GENEL KURUL KONUŞMASI
Konu: Avukatlık Kanunu ile Bazı Kanunlarda Değişiklik Yapılmasına Dair Kanun Teklifi münasebetiyle
Yasama Yılı:3
Birleşim:111
Tarih:10.07.2020

AYHAN ALTINTAŞ (Ankara) - Sayın Başkan, değerli milletvekilleri; Avukatlık Kanunu ile Bazı Kanunlarda Değişiklik Yapılmasına Dair Kanun Teklifi'nin 26'ncı maddesi üzerine söz almış bulunuyorum. Genel Kurulu saygıyla selamlıyorum.

İktidar, etki kuramadığı alanlarda yeni değişiklikler yaparak her türlü muhalefeti kontrol altına almaya, baskı kurmaya çalışmaktadır. Ankara, İzmir ve İstanbul başta olmak üzere birçok baronun muhalif görünmesinin çoklu baro sisteminin gerekçesi olduğu ortadadır. Arkadaşlar, bu kanun teklifi hazırlanırken baroların görüşleri göz önünde bulundurulmamıştır. Bu kanun teklifiyle baroların geleceği barolara rağmen dizayn edilmiştir.

Değerli arkadaşlar, daha önceki konuşmamda da belirttim: Barolar kamu tüzel kişiliğine sahiptir. Birden fazla erk bu tüzel kişilik üzerinde söz sahibi olamaz. Tapu veren iki farklı tapu dairesi olamayacağı gibi, avukatlık ruhsatını veren iki farklı kurum da olamaz. Avukatlık ruhsatını da tek bir kamu tüzel kurumu vermelidir.

Bu kanun teklifini destekleyenler baroların siyasileştiğini söylüyorlar ve bu kanun teklifinin de bu duruma çözüm olacağını belirtiyorlar. Bu teklif, farklı siyasi grupların kendi barolarını kurması imkânını sağlamayacak mı? Ayrıca, iktidara yakın olan grup her zaman avantajlı görünecektir, yeni avukatlar da ticari kaygılarla iktidara yakın baroya gidecektir.
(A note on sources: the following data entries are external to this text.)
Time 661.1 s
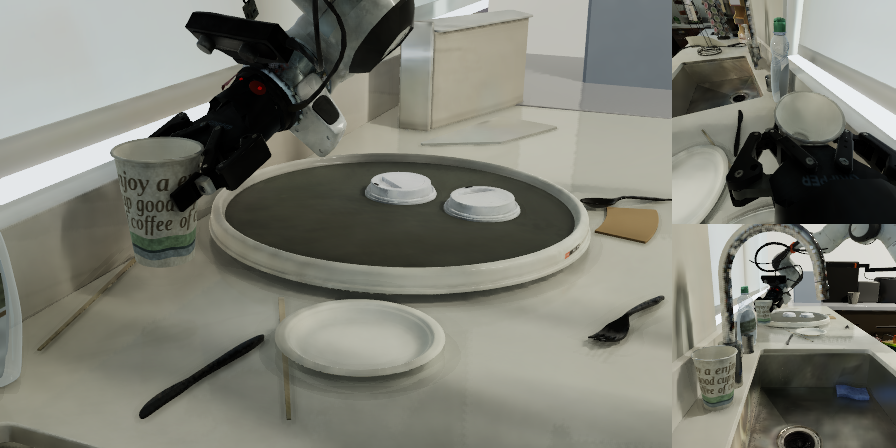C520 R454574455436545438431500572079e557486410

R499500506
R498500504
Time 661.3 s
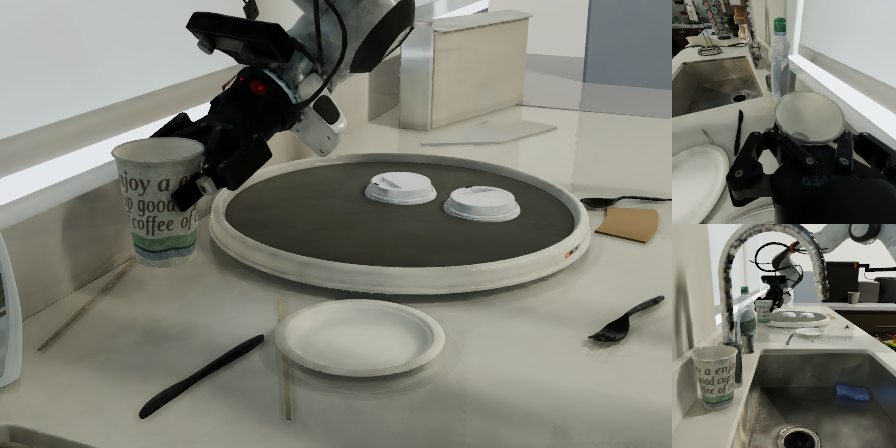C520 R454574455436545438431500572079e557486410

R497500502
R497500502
Yani, değerli arkadaşlar, bahsi geçen kanun teklifinin kabul edilmesi barolarla ilgili sorunları azaltmak bir yana, ziyadesiyle artıracaktır. Yargıyı tamamen yürütmenin emrine vererek antidemokratik bir ortam oluşmasına zemin hazırlayacaktır.
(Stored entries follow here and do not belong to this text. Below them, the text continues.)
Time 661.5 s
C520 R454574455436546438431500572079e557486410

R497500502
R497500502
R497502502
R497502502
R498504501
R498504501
Komisyon konuşmamda da belirttiğim gibi, AK PARTİ'li arkadaşların "Antidemokratik bir yasa çıkaralım." diye gayret ettiklerini açıkçası çok düşünmüyorum çünkü bu ülkede onların da çocukları yaşayacak, sadece bizim çocuklarımız yaşamayacak. Demek ki AK PARTİ'li arkadaşların bu teklifi çıkarırken başka motivasyonları olmalı. Baroları eski vesayet sisteminin bir parçası olarak görüyorlar ve üç büyük ilin delegelerinin Anadolu barolarına söz hakkı vermediğini düşünüyorlar. Anadolu barolarının daha çok söz sahibi olması tabii ki konuşabilir ama burada, bunu bir intikam hissiyle yapıyorlarsa kantarın topuzunu fazla kaçırıyorlar diye düşünüyorum.
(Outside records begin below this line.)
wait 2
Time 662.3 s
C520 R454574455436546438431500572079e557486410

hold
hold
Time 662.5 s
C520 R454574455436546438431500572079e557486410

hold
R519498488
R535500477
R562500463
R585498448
46 üyeli Ardahan Barosu ile 4.800 üyeli Antalya Barosunun delege sayılarının aynı olmasını temsilde adalet olarak nasıl açıklayacaksınız? İstenirse Anadolu barolarına daha çok söz hakkı vererek bu dengeyi sağlayacak pek çok yöntem bulunabilir. Gerçekten faydalı bir baro yasası hazırlanacaksa, hukuk eğitiminin sorunları, stajyer genç avukatların sömürülmesi gibi konuları masaya yatıralım. Okulu bitirdikten sonra asgari ücretle üç yıl, beş yıl çalışan genç stajyer çocuklar var. Bunlar, bir yandan asgari ücretle geçinmeye çalışırken, bir yandan da KYK borcunu geri ödemek zorundalar. Öncelikle bu sorunlara çözüm bulalım, KYK borcu yüzünden hacizle karşılaşan yüz binlerce genç var. Barolarla beraber bu konuları, YÖK'le, ilgili bakanlıklarla bir araya gelip hukuk eğitiminden başlayarak gerçek bir reform yapalım ama siz, maalesef, istişareye hiç bakmıyorsunuz. Bu kanunla baroları ele geçirebilirsiniz fakat bu çabanız bir kaleyi yakıp yıkarak fethetmekten farksız. Bu sürecin sonunda kale sizin olabilir ama ortada kale kalmamıştır.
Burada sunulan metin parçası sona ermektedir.